Question

Maximize Z = 3x + 4y
Subject to

\[2x + 2y \leq 80\]
\[2x + 4y \leq 120\]

Answer 1

We have to maximize Z = 3x + 4y
First, we will convert the given inequations into equations, we obtain the following equations:
2x + 2y = 80, 2x + 4y = 120
Region represented by 2x + 2y ≤ 80:
The line 2x + 2y = 80 meets the coordinate axes at \[A\left( 40, 0 \right)\] and  \[B\left( 0, 40 \right)\] respectively.
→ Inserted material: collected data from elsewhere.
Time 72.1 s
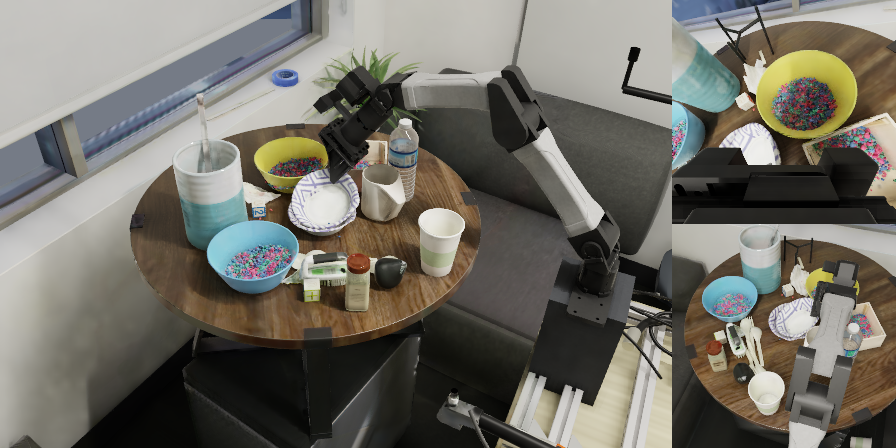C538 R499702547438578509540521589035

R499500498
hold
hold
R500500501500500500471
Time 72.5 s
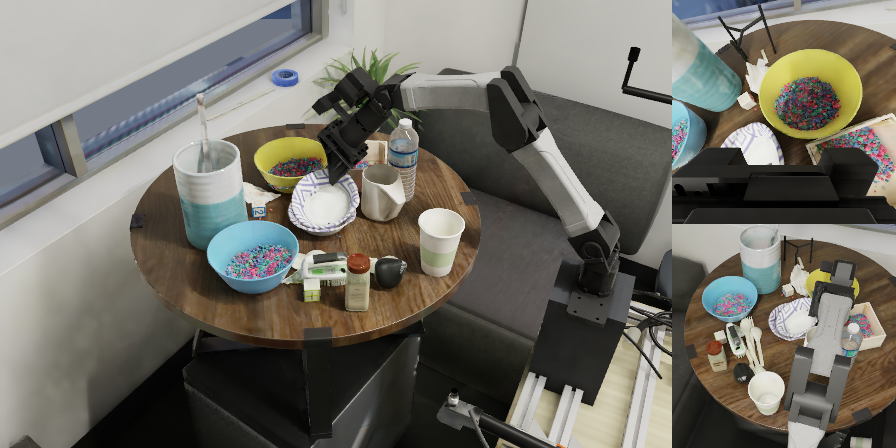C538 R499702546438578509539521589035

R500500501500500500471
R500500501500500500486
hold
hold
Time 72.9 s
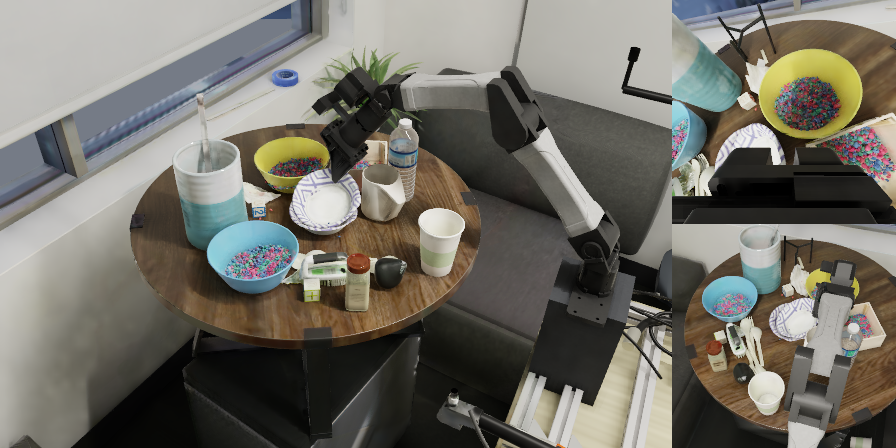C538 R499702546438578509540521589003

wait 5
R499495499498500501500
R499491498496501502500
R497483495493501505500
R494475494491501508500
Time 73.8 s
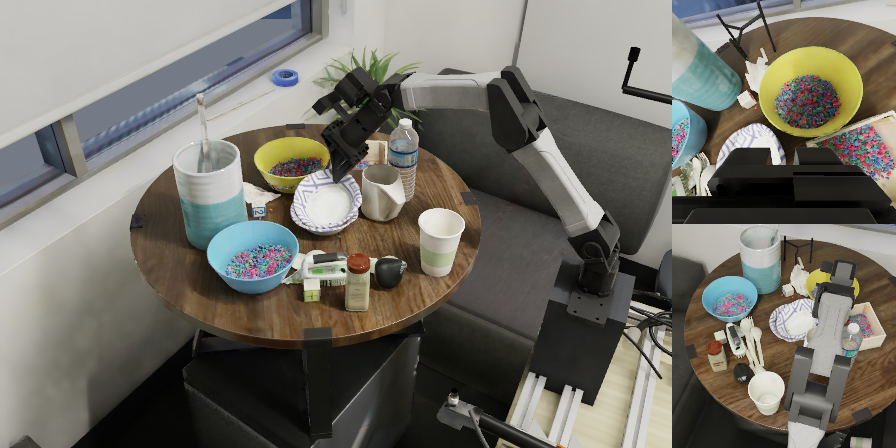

By joining these points we obtain the line 2x + 2y = 80.
Clearly (0,0) satisfies the inequation 2x + 2y ≤ 80. So,the region containing the origin represents the solution set of the inequation 2x + 2y ≤ 80.

Region represented by 2x + 4y ≤ 120:
The line 2x + 4y = 120 meets the coordinate axes at

\[C\left( 60, 0 \right)\] and  \[D\left( 0, 30 \right)\] respectively. By joining these points we obtain the line 2x + 4y ≤ 120.
Clearly (0,0) satisfies the inequation 2x + 4y ≤ 120. So,the region containing the origin represents the solution set of the inequation 2x + 4y ≤ 120.

The feasible region determined by the system of constraints, 2x + 2y ≤ 80, 2x + 4y ≤ 120 are as follows:

The corner points of the feasible region are O(0, 0), \[A\left( 40, 0 \right)\] \[E\left( 20, 20 \right)\] and  \[D\left( 0, 30 \right)\]

The values of Z at these corner points are as follows:

Corner point	Z = 3x + 4y
O(0, 0)	3 × 0 + 4 × 0 = 0
\[A\left( 40, 0 \right)\]	3× 40 + 4 × 0 = 120
\[E\left( 20, 20 \right)\]	3 × 20 + 4 × 20 = 140
\[D\left( 0, 30 \right)\]	10 × 0 + 4 ×30 = 120

We see that the maximum value of the objective function Z is 140 which is at \[E\left( 20, 20 \right)\]  that means at x = 20 and y = 20.
Thus, the optimal value of Z is 140.